Read the Conversation
Conversation highlights:
- Purpose-Driven Innovation. Dedalus collaborates with key stakeholders in the healthcare ecosystem to design and deliver innovative health tech solutions, highlighting Command Center, EHR pathways, adaptive cloud-native imaging, and embedded AI with real clinical value.
- Spain as a Digital Leader. Iberia’s strong digital maturity enables Dedalus to innovate locally and export solutions like Dedalus Care internationally.
- Data as a Strategic Asset. Key challenges are data quality, normalization, and privacy; Dedalus supports regions in curating and unlocking the value of data and applying AI responsibly.
- People & Culture. The company attracts tech talent motivated by the impact on healthcare, nurturing collaboration, soft skills, and close work with customers.

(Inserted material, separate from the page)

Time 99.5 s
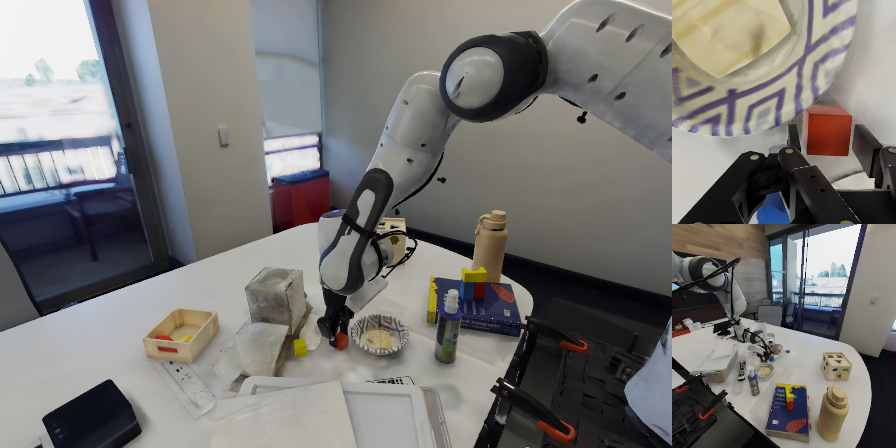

- Achievements & Future Vision. Major wins include brand transformation, innovation leadership, and pharma partnerships, with strong growth tied to ongoing EU-funded digital transformation.
EF: What attracted you to Dedalus, and what mission did you set for yourself? Over the past five years, how has it evolved?
MF: When I began working in the healthcare industry, it made a positive impression on me because of the value it brings. I moved to Dedalus because I felt a strong connection to healthcare. Dedalus's mission to drive true transformation in the healthcare sector through innovation was essential to maintaining the quality of healthcare. This was a personal decision, driven by the value we would bring to healthcare.
EF: Could you give us an overview of your portfolio, including how it is balanced across the different business units and how it is adapted to the Spanish market?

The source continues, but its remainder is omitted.